Around two-thirds of medical practitioners choose to join the BMA, which has been a registered trade union since 1971. Currently, solicitors are automatically enrolled as members of the LS. The fees for their practising certificates go to fund both the regulators and the LS. The fear in the LS is that if the government comes down on the LSB’s side in the argument over future regulation, it will be cut off from this income.
As a raison d’être, though, acting as a trade union for solicitors presents difficulties for the LS. The BMA has no responsibilities around access to the profession; this is controlled by the General Medical Council (GMC). Unlike the BMA, which has the advantage of dealing with the same employer, the NHS, for the overwhelming majority of its members, there are currently around 11,000 law firms in England and Wales. Most significantly, the LS has never been in the business of representing individual employees; instead, it represents the profession as a whole.
Legal Action believes the LS is an important bulwark to defend the professional independence of solicitors – something that can be threatened whether a solicitor works in a law firm or not-for-profit, or as an in-house legal adviser. This is an important part of its commitment to the rule of law, which is central to its mission, along with the defence of access to justice and human rights. The LS views this as its public duty, the problem is that the regulators do not believe the public interest is the organisation’s main concern.
For the LS to survive, it needs to reconcile the democratic representative structures for the profession with those needed for a regulatory body. Over the past 20 years, the LS council has expanded to include representation from every branch of the profession and this is supplemented by the growth of myriad specialist committees that provide expert policy advice on just about every aspect of the legal system. Contrast this with the GMC: this is a statutory body controlled ultimately by a board made up of six lay members and six medics.

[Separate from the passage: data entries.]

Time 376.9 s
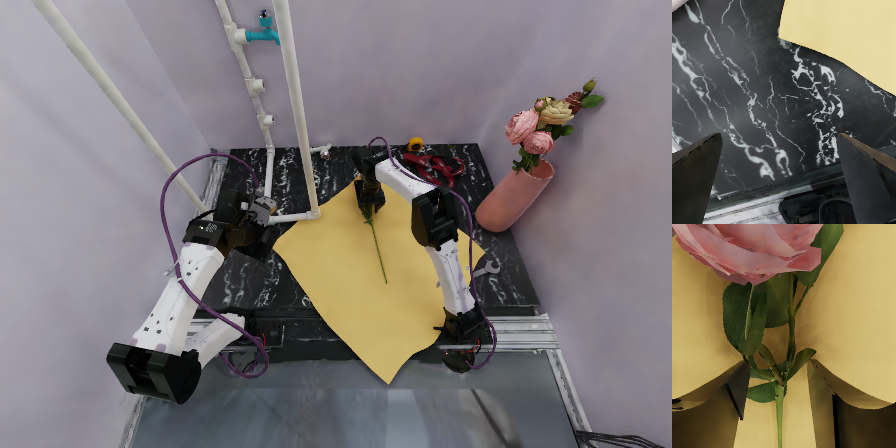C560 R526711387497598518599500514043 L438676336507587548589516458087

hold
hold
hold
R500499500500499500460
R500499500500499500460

In order to have a role in controlling access to the profession and standards, the LS will have to convince this or any future government intent on amending the regulatory framework that it can look after the public interest while still remaining a representative body for the solicitors’ profession. A measure of independent representation on any executive board, with clearly defined responsibilities, would go a long way to achieving this. The trouble is, Dixon’s resignation has, in all likelihood, made any such change harder to achieve.